However, in the future there will be two types of subnets. Private and public subnets. For public subnets, it will be possible for an observer to get the raw block data. The first public subnet will be Nervous Network System subnet itself.


External accounts are not (directly) part of the global state

The world state of Ethereum consists of external accounts (users) and internal accounts (contracts). Each account has an associated ether balance. On the IC only canister principals are part of the state. Each canister principal has an associated cycle balance which is not public by default. This has privacy advantages since a user can interact with canisters on the IC in an authenticated manner without disclosing its principal in the public state. The disadvantage is that user principals can’t hold cycles directly, but need a canister like the cycles wallet.

The global state is not public, but only parts

On Ethereum, everyone can run a full node, and therefore everything is public. Privacy can only be achieved by keeping data off-chain or by using cryptography. On the IC, nodes are permissioned by the NNS and only parts of the IC are public. Besides the API a contract developer defines for the contract itself, the following data is public

  • The subnet of the contract
  • The name of the contract
  • The hash of the WASM module of the contract
  • The controllers of the contract

In particular, neither the actual byte code nor the (cycles) balance of a contract is public. However, as mentioned earlier, the IC will support public subnets in the future. These subnets will make the raw IC block data available.

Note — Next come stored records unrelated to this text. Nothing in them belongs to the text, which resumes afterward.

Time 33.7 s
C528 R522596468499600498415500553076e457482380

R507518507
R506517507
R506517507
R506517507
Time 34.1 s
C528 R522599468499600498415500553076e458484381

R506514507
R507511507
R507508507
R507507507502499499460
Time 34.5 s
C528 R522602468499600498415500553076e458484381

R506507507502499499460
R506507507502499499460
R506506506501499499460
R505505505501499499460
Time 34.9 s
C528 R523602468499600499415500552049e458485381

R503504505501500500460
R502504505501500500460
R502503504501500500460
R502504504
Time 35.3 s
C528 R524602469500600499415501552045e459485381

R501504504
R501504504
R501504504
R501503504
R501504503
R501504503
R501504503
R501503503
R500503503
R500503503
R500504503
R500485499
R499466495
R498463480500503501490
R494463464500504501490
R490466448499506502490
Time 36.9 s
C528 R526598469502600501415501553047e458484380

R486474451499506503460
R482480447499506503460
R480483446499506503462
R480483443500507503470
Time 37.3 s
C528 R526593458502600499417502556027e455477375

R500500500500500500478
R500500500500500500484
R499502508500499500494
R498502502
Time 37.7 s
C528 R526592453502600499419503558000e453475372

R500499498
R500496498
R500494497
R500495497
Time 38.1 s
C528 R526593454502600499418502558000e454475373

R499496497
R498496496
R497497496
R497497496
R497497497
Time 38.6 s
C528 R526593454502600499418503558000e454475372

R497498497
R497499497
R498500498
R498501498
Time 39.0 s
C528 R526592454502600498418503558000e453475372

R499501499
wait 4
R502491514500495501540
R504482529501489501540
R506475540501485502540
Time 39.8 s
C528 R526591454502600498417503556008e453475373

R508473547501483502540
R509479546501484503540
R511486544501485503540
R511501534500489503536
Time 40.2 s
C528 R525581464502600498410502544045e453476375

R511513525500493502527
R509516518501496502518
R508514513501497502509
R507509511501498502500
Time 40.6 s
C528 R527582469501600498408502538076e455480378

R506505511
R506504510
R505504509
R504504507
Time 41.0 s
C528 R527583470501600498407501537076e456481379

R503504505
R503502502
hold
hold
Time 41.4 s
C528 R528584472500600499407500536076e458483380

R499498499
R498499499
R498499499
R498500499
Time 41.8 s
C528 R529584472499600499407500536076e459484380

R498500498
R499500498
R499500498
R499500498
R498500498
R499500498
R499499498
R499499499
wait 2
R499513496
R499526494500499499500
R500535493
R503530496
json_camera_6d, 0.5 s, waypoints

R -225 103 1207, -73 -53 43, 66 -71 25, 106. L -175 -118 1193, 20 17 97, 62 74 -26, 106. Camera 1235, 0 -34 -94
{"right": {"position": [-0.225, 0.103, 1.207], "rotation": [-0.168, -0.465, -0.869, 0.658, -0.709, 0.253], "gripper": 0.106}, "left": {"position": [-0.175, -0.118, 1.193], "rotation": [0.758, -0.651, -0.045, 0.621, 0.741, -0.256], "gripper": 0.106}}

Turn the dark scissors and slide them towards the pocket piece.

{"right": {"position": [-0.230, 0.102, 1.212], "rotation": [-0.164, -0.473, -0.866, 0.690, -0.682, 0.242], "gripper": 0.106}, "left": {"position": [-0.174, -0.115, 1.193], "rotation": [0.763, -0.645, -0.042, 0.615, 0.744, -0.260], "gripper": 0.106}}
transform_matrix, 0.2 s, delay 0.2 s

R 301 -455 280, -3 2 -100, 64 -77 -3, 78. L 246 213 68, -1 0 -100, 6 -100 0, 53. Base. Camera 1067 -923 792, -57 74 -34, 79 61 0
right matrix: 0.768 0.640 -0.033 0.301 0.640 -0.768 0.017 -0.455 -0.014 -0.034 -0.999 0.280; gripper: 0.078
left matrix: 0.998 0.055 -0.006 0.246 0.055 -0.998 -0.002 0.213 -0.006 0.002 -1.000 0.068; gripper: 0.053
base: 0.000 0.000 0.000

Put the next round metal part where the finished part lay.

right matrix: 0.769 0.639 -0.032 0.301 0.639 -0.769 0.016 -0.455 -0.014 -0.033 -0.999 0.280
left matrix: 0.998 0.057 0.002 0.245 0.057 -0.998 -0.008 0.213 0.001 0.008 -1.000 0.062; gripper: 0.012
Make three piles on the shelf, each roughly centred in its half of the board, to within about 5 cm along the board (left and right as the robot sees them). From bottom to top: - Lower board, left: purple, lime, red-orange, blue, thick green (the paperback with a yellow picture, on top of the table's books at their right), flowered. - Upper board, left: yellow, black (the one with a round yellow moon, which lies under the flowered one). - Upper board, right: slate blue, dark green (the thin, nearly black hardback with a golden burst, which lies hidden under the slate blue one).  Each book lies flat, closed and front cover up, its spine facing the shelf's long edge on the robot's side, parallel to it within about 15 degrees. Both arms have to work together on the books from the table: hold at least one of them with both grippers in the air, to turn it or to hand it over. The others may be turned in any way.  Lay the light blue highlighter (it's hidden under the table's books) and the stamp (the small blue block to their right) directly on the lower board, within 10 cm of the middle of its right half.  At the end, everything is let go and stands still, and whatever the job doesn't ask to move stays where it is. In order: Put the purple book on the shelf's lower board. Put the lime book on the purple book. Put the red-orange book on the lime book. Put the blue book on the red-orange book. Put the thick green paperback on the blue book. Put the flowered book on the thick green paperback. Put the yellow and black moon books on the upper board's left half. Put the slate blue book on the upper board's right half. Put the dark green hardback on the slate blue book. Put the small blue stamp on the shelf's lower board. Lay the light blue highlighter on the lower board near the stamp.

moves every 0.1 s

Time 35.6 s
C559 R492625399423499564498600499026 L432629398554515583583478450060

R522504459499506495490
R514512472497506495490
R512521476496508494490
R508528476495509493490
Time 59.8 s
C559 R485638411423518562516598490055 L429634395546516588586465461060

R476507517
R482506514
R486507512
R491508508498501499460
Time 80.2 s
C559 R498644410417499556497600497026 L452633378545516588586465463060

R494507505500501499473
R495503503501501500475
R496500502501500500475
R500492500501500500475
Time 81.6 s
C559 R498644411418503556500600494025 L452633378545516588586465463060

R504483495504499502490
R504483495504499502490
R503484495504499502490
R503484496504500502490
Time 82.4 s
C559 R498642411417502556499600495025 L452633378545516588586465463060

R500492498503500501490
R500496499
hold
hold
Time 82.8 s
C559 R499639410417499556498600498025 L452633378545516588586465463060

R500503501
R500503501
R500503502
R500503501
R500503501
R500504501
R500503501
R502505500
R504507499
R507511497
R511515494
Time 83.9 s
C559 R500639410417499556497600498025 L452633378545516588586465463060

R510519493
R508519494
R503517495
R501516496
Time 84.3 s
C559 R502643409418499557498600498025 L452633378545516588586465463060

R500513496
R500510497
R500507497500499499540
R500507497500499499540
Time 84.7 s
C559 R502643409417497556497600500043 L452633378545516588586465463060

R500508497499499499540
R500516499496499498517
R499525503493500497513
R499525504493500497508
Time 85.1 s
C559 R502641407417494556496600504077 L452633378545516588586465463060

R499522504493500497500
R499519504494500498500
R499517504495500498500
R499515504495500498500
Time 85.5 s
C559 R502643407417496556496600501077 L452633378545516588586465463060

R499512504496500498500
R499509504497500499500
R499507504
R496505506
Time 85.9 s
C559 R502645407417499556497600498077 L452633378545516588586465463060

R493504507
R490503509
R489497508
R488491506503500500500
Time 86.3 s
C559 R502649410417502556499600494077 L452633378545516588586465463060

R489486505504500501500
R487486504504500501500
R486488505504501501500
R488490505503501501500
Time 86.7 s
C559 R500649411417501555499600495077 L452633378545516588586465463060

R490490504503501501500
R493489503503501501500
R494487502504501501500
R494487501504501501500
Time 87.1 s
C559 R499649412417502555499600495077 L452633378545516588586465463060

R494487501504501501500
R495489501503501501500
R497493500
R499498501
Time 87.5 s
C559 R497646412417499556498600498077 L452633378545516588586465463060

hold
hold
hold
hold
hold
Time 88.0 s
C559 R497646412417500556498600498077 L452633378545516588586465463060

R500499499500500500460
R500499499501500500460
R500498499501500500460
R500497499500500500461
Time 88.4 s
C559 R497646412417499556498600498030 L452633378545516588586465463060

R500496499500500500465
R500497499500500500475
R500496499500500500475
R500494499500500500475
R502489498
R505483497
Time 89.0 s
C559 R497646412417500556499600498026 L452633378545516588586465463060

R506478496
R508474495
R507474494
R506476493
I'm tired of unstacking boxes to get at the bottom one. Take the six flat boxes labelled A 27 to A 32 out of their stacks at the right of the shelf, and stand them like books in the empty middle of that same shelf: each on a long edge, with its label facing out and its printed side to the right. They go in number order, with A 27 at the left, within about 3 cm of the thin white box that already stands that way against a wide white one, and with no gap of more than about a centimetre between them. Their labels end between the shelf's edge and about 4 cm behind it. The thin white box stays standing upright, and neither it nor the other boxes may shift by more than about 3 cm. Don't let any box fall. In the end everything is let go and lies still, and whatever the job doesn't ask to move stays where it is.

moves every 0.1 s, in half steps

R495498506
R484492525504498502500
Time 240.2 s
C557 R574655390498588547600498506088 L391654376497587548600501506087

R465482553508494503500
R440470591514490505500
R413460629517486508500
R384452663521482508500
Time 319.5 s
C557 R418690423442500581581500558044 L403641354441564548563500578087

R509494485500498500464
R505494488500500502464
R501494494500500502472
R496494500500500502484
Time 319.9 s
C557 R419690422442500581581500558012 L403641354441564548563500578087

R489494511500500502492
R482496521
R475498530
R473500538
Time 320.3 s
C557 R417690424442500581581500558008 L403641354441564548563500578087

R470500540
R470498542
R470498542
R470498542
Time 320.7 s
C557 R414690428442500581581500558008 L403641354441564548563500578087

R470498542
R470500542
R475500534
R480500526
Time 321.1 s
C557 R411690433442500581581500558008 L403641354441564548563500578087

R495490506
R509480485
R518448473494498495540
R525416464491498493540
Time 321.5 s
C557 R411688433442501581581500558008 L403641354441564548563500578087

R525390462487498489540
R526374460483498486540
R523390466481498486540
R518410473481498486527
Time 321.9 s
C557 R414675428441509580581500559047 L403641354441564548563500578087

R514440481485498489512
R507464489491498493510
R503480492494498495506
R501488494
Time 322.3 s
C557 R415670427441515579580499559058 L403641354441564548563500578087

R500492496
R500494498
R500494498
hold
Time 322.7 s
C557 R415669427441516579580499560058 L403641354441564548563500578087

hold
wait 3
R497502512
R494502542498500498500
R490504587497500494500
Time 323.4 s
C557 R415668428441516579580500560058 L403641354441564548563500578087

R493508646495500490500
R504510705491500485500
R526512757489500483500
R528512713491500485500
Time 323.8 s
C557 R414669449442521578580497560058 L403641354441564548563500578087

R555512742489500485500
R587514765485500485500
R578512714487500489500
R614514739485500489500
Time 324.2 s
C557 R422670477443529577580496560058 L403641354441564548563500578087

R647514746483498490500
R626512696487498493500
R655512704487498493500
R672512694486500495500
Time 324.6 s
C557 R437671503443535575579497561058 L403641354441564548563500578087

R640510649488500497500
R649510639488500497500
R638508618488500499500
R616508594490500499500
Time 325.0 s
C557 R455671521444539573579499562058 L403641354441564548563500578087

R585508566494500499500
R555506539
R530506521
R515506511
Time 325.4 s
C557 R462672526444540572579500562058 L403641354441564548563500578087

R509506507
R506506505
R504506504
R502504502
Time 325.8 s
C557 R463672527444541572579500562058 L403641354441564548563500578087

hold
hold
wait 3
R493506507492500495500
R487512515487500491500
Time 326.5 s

Differentiating Capabilities

Contracts can trigger themselves

On Ethereum, every state change has to be triggered by an external account. On the IC, however, a canister can use the heartbeat functionality or timers to be triggered by the IC. This opens up a lot of new possibilities. A simple example would be a cron service, which allows other canisters to register themselves to be called.

Contracts have access to cryptographic randomness

The unique consensus algorithm of the IC can be used as a source of cryptographic randomness. This randomness is accessible to contracts and can be used in applications like lotteries or games.

Contracts can hold private keys and sign messages

On Ethereum every contract is public. This means a contract can’t hold private information and hence can’t sign messages because there’s no way to securely store a private key. The consensus mechanism of the IC uses a mechanism known as threshold signing where the validator nodes collaborate to create a (BLS) signature without the entire private key existing at all. In the new chain-key ECDSA signing feature a similar mechanism has been made available for contracts to order the IC to generate threshold ECDSA signatures. These signatures will be verifiable outside the IC just like regular ECDSA signatures — they are 100% conforming to the standard. This means you can sign Ethereum or Bitcoin transactions with a contract on the IC or you can create JWTs, verifiable credentials, or x.509 certificates.

Contracts can call web services

If you need data from the outside world on Ethereum you need oracles that feed this information into a contract on Ethereum. On the IC it is possible to call web services from inside a contract. You can read more about this feature on the Web page, the docs or forum, or watch the community conversations.


contract → canister

gas → cycles

shard → subnet (Not entirely true, since Ethereum currently only considers data shards)

(validator) nodes → replicas